1. Des rêveries.
Oh ! l’individu astucieux ! Comme sa situation est agréable et pittoresque ! Il s’est fait là, au milieu des hommes, un petit réduit paisible. En ce lieu commode et accessible, il reçoit avec aménité ces honorables invités : il lit son Lucrèce, son Nietzsche, son Valéry… Quelquefois, il se lève, se promène et s’accoude à une fenêtre ; alors, son regard s’enfonce dans d’étranges rêveries, y passant des heures entières, et de curieux êtres se mettent à lui rendre visite. C’est durant ces voyages à l’étranger, à l’intérieur de lui-même, que notre promeneur solitaire compose ses meilleurs tableaux, qu’il peint de la manière la plus juste ces autres, ses semblables, leurs passions et leurs effets, les mœurs et les êtres — les mouvements de la pensée et ses crises, la nature de l’esprit… la nature des choses. Vis-à-vis de lui et en lui, parmi ce fonds très riche, il entend exploiter les lignes droites, les courbes, les formes rares, les volumes ordinaires, les configurations géométriques étonnantes ; et il se détermine à rendre clairement et vivement la variété, à épouser, — dans cette débauche de sens et de non-sens, de détails et de sentiments, — non pas la condition de l’homme moderne, mais celle de l’artiste. Car en effet, en cet état de conscience singulier, en ces régions confinant les terres de l’illumination, seul le portrait, seule l’existence du grand esthète, lui paraît être ce qu’il y a au monde de plus souhaitable.
2. Vin exquis, Mer rouge.
Ô mes compagnons ! pour quelle raison le calice de la vie, la coupe aromatisée, l’amie délicieuse est-elle si rarement portée aux lèvres ? Pour quelle raison si rarement sa magnifique robe rouge danse-t-elle devant vos yeux subjugués et pénètre-t-elle dans vos sens et vos coeurs troublés d’ivresse ? Mes aimables compagnons, c’est que les mains par trop tremblent et, ce qui est bien plus grave, qu’elles craignent indiciblement les secousses.
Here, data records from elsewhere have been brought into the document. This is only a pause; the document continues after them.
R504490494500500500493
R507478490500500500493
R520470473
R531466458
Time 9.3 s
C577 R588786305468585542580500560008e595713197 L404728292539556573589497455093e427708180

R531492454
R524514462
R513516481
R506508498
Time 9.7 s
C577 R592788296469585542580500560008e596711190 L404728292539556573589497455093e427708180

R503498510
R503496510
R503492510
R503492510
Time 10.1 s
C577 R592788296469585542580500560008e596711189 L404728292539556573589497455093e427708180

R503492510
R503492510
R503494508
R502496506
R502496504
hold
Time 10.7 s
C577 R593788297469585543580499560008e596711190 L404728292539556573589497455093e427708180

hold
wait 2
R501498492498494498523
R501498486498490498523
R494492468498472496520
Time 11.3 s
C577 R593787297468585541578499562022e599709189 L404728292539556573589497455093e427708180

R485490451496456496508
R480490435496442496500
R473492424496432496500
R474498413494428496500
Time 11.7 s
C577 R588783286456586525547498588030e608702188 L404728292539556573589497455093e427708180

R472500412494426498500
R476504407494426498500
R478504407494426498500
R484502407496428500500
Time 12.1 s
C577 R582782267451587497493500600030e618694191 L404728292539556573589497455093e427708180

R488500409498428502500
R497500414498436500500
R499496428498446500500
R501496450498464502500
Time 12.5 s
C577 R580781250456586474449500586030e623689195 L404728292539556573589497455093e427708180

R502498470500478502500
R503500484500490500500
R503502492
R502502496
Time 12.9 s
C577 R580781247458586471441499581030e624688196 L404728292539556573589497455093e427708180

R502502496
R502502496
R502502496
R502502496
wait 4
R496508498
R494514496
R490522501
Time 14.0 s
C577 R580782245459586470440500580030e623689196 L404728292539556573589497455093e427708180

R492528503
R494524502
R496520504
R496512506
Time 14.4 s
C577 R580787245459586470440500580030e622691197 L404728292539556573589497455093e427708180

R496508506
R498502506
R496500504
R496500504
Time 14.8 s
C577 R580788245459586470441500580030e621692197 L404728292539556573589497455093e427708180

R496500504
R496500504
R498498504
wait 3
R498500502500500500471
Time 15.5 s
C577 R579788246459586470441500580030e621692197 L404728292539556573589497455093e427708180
C’est ainsi que les consciences, fuyant quoi qu’il en coûte l’éventualité de la peur, — l’intensité, la beauté, la volupté, les plaisirs de l’âme et du corps ont beau se trouver tout près, beau dire et beau faire, et le vin exquis déployer toute sa magnificence, les hommes, las ! par beaucoup de ruses, de dissimulations, de cécité et de pusillanimité, ne cessent, à leur insu, de parfaire leur maîtrise de la noyade, dans la plus sûre et toutefois plus tragique des mers.